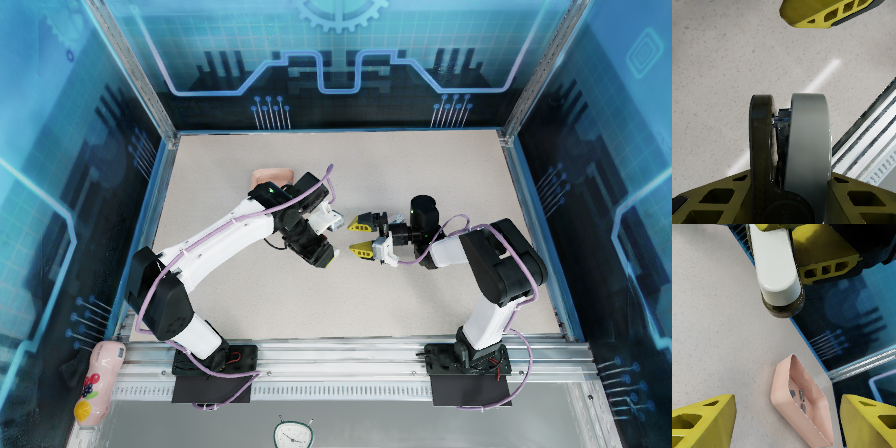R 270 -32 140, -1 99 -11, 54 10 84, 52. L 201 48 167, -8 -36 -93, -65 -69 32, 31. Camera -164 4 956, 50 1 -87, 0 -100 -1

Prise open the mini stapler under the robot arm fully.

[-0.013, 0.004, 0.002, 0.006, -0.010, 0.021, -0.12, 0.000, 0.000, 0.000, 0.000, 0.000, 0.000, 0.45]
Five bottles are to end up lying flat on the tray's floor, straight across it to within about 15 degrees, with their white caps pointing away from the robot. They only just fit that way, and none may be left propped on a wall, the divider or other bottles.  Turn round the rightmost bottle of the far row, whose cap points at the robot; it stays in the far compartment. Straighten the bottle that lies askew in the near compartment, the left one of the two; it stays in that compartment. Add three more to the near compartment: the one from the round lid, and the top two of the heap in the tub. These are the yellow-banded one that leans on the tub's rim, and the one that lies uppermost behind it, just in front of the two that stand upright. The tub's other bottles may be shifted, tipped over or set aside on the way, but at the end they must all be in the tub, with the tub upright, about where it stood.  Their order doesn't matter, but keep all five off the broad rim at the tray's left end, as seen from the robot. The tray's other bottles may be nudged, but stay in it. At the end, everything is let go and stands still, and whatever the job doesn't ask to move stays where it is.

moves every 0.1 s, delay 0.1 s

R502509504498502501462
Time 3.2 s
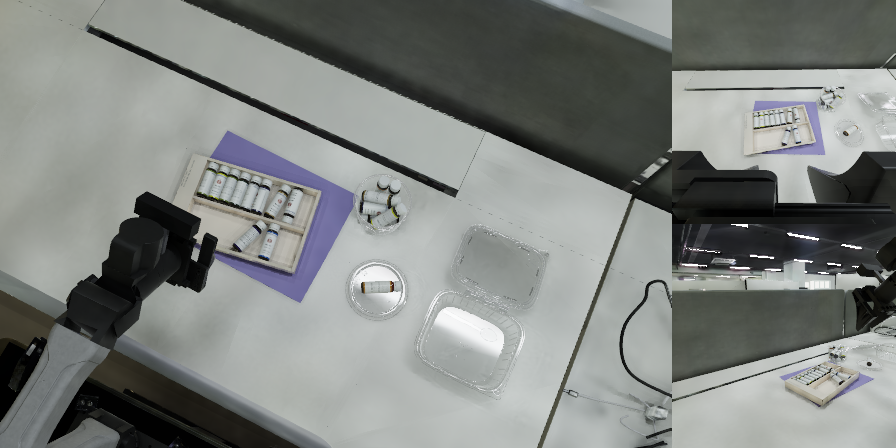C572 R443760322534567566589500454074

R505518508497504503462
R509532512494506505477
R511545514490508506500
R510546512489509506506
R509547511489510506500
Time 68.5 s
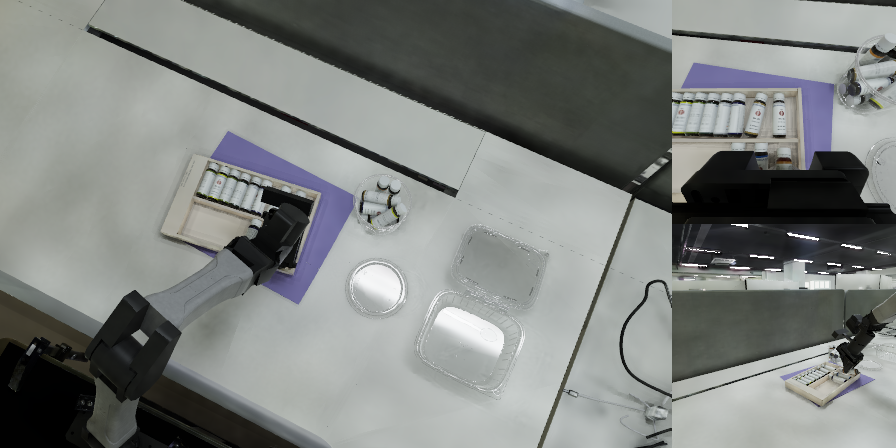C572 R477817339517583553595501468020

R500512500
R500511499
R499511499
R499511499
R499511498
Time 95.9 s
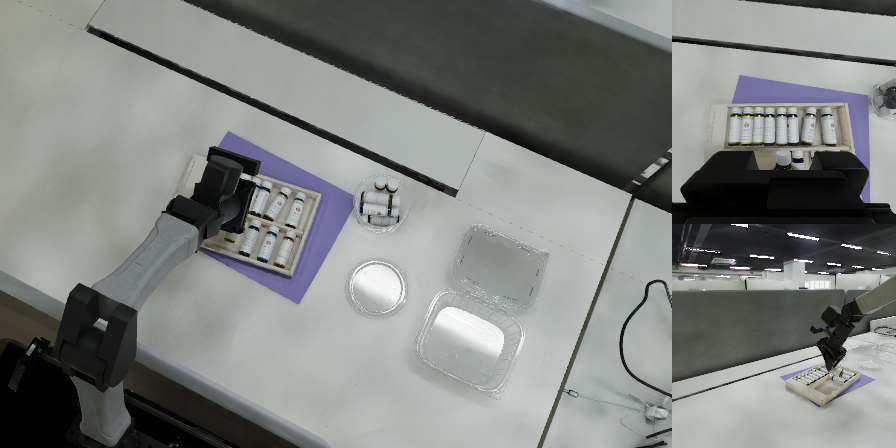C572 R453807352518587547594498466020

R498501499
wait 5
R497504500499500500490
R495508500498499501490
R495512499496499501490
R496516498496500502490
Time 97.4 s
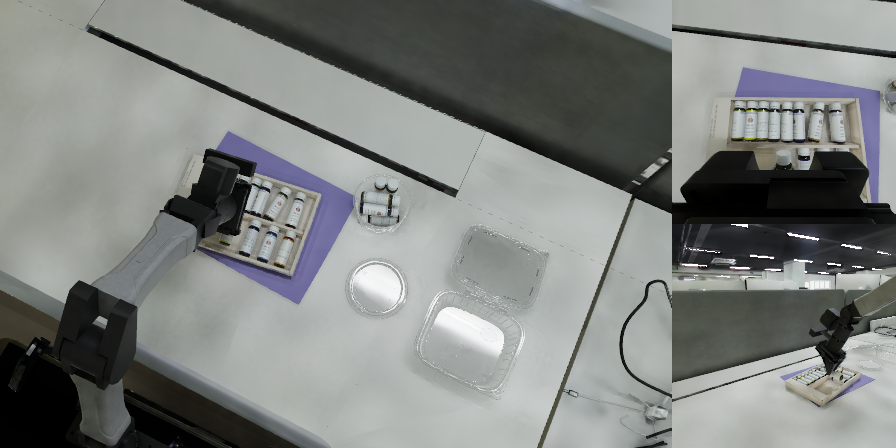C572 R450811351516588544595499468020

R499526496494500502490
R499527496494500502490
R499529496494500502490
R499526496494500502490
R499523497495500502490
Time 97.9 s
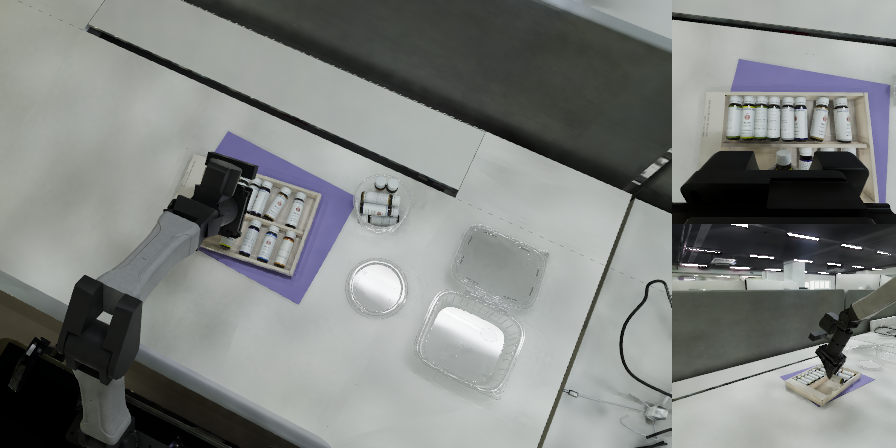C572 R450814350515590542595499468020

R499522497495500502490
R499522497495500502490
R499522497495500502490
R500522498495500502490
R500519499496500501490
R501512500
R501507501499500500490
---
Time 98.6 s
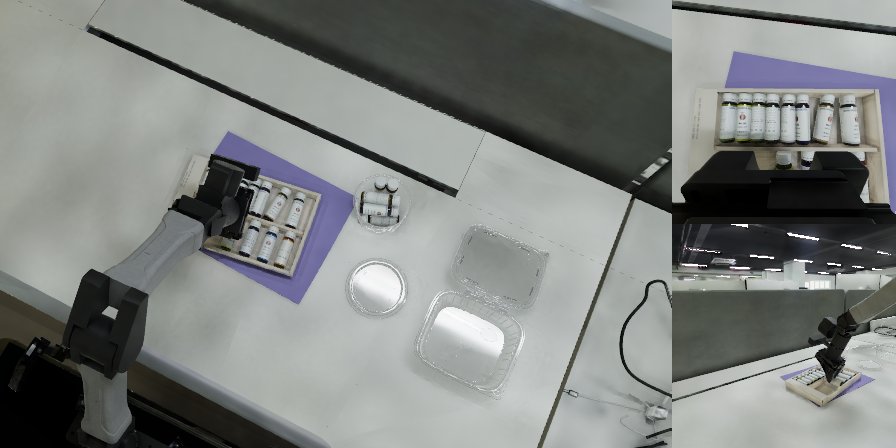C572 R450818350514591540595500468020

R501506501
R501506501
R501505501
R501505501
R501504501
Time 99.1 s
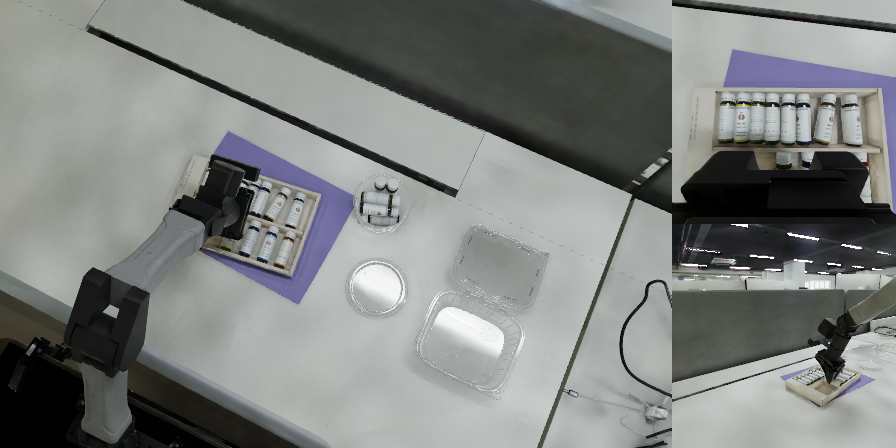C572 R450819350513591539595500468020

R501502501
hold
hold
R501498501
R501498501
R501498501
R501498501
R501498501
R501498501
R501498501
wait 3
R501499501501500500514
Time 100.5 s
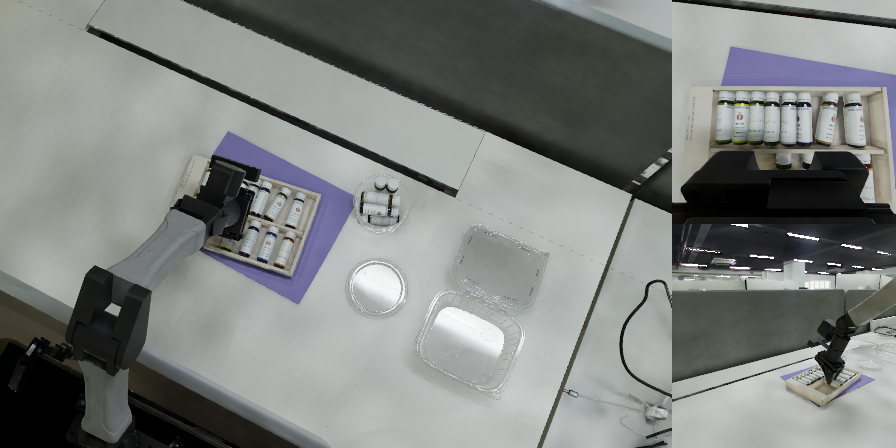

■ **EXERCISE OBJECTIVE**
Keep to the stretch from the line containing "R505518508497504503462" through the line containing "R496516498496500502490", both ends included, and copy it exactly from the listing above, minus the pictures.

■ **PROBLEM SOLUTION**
R505518508497504503462
R509532512494506505477
R511545514490508506500
R510546512489509506506
R509547511489510506500
Time 68.5 s
C572 R477817339517583553595501468020

R500512500
R500511499
R499511499
R499511499
R499511498
Time 95.9 s
C572 R453807352518587547594498466020

R498501499
wait 5
R497504500499500500490
R495508500498499501490
R495512499496499501490
R496516498496500502490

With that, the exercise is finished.